Arbuthnot, of whom till that moment he had never heard; and it was only
when the gentle creature was brought round--with such difficulty, with
such a desire on her part to throw the whole thing up rather than tell
Mr. Wilkins less than the truth--and herself endorsed his wife's
statements that he was able to give them credence. He could not but
believe Mrs. Arbuthnot. She produced the precise effect on him that
she did on Tube officials. She hardly needed to say anything. But
that made no difference to her conscience, which knew and would not let
her forget that she had given him an incomplete impression. "Do you,"
asked her conscience, "see any real difference between an incomplete
impression and a completely stated lie? God sees none."

The remainder of March was a confused bad dream. Both Mrs.
Arbuthnot and Mrs.
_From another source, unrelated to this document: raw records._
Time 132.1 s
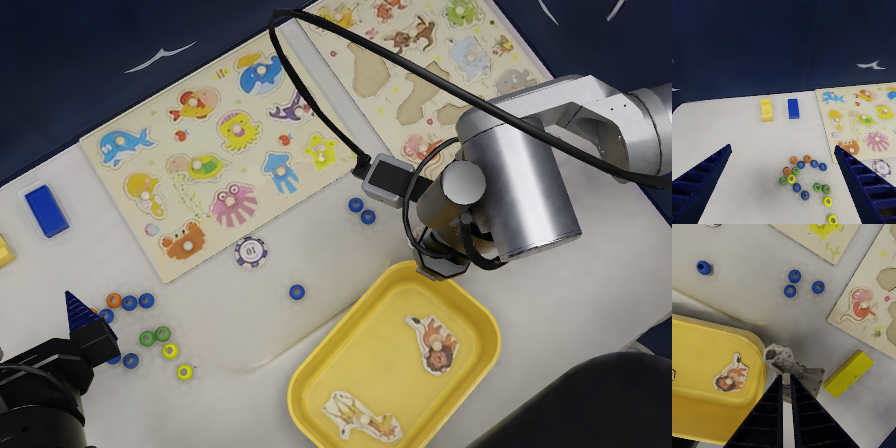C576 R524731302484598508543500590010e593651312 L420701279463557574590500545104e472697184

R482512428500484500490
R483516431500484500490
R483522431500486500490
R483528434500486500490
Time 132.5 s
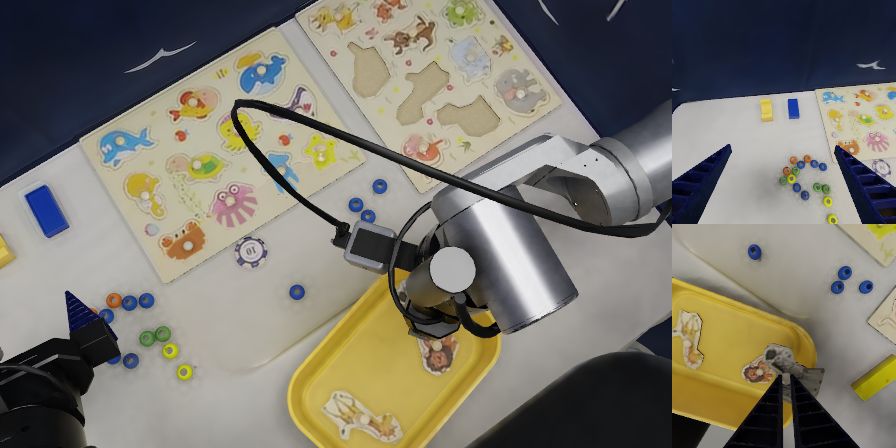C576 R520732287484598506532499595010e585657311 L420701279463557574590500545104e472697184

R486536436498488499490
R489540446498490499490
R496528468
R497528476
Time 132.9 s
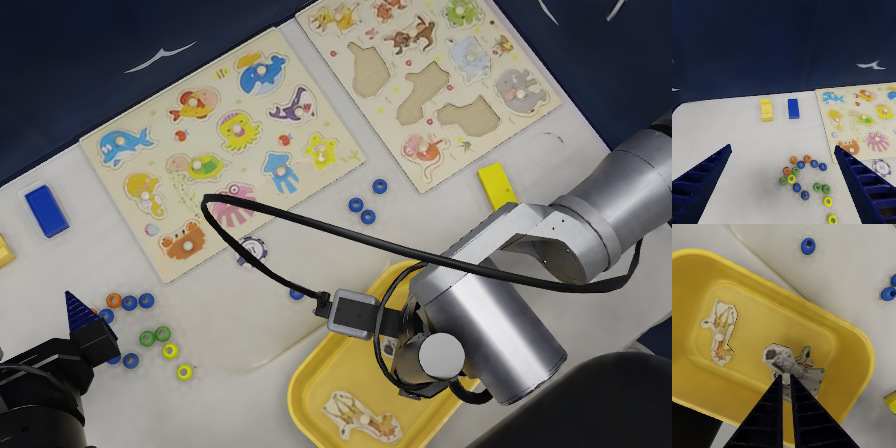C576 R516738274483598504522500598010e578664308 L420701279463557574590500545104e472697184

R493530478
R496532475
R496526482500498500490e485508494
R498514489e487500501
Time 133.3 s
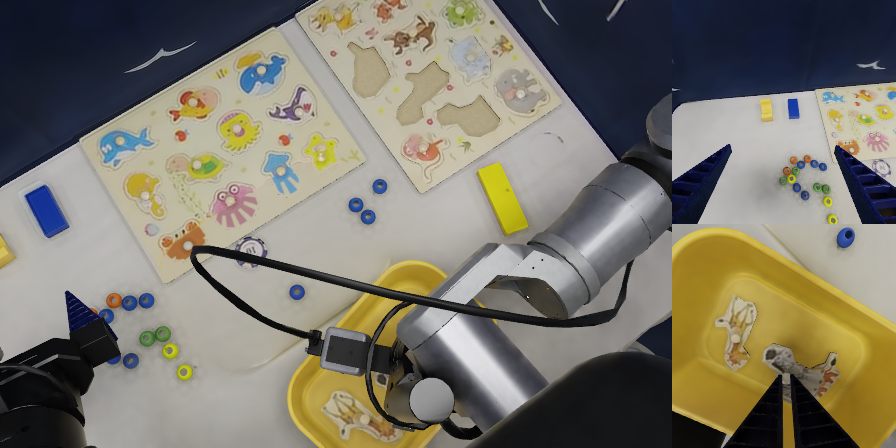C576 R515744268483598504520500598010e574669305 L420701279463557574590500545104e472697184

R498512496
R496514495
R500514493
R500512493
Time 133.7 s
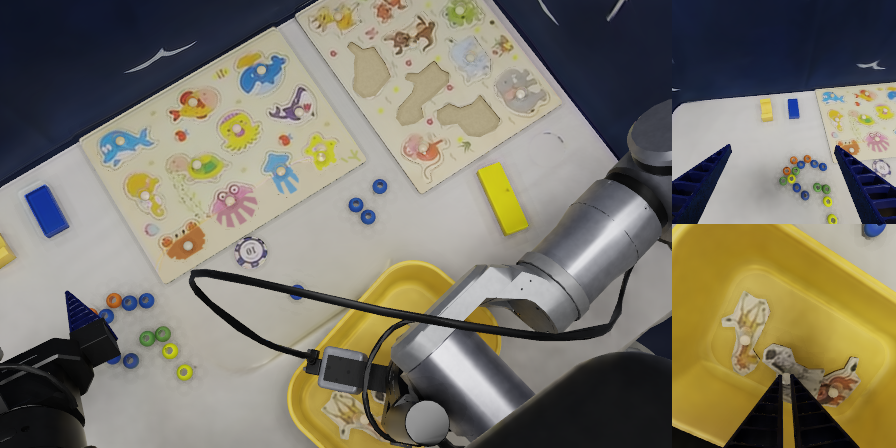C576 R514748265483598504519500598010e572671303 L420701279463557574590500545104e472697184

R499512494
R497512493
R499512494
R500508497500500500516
Wilkins were shattered; try as they would not to,
both felt extraordinarily guilty; and when on the morning of the 30th
they did finally get off there was no exhilaration about the departure,
no holiday feeling at all.

"We've been too good--much too good," Mrs. Wilkins kept on
murmuring as they walked up and down the platform at Victoria, having
arrived there an hour before they need have, "and that's why we feel as
though we're doing wrong. We're brow-beaten--we're not any longer real
human beings. Real human beings aren't ever as good as we've been.
Oh"--she clenched her thin hands--"to think that we ought to be so
happy now, here on the very station, actually starting, and we're not,
and it's being spoilt for us just simply because we've spoilt them!
What have we done--what have we done, I should like to know," she
inquired of Mrs. Arbuthnot, patiently pacing, did not ask who she meant
by them, because she knew. Mrs. Wilkins meant their husbands,
persisting in her assumption that Frederick was as indignant as
Mellersh over the departure of his wife, whereas Frederick did not even
know his wife had gone.

Mrs. Arbuthnot, always silent about him, had said nothing of this
to Mrs. Wilkins. Frederick went too deep into her heart for her to
talk about him. He was having an extra bout of work finishing another
of those dreadful books, and had been away practically continually the
last few weeks, and was away when she left. Why should she tell him
beforehand? Sure as she so miserably was that he would have no
objection to anything she did, she merely wrote him a note and put it
on the hall-table ready for him if and when he should come home. She
said she was going for a month's holiday as she needed a rest and she
had not had one for so long, and that Gladys, the efficient
parlourmaid, had orders to see to his comforts. She did not say where
she was going; there was no reason why she should; he would not be
interested, he would not care.

The day was wretched, blustering and wet; the crossing was
atrocious, and they were very sick. But after having been very sick,
just to arrive at Calais and not be sick was happiness, and it was
there that the real splendour of what they were doing first began to
warm their benumbed spirits. It got hold of Mrs. Wilkins first, and
spread from her like a rose-coloured flame over her pale companion.
Mellersh at Calais, where they restored themselves with soles because
of Mrs. Wilkins's desire to eat a sole Mellersh wasn't having--Mellersh
at Calais had already begun to dwindle and seem less important. None
of the French porters knew him; not a single official at Calais cared a
fig for Mellersh. In Paris there was no time to think of him because
their train was late and they only just caught the Turin train at the
Gare de Lyons; and by the afternoon of the next day when they got into
Italy, England, Frederick, Mellersh, the vicar, the poor, Hampstead,
the club, Shoolbred, everybody and everything, the whole inflamed sore
dreariness, had faded to the dimness of a dream.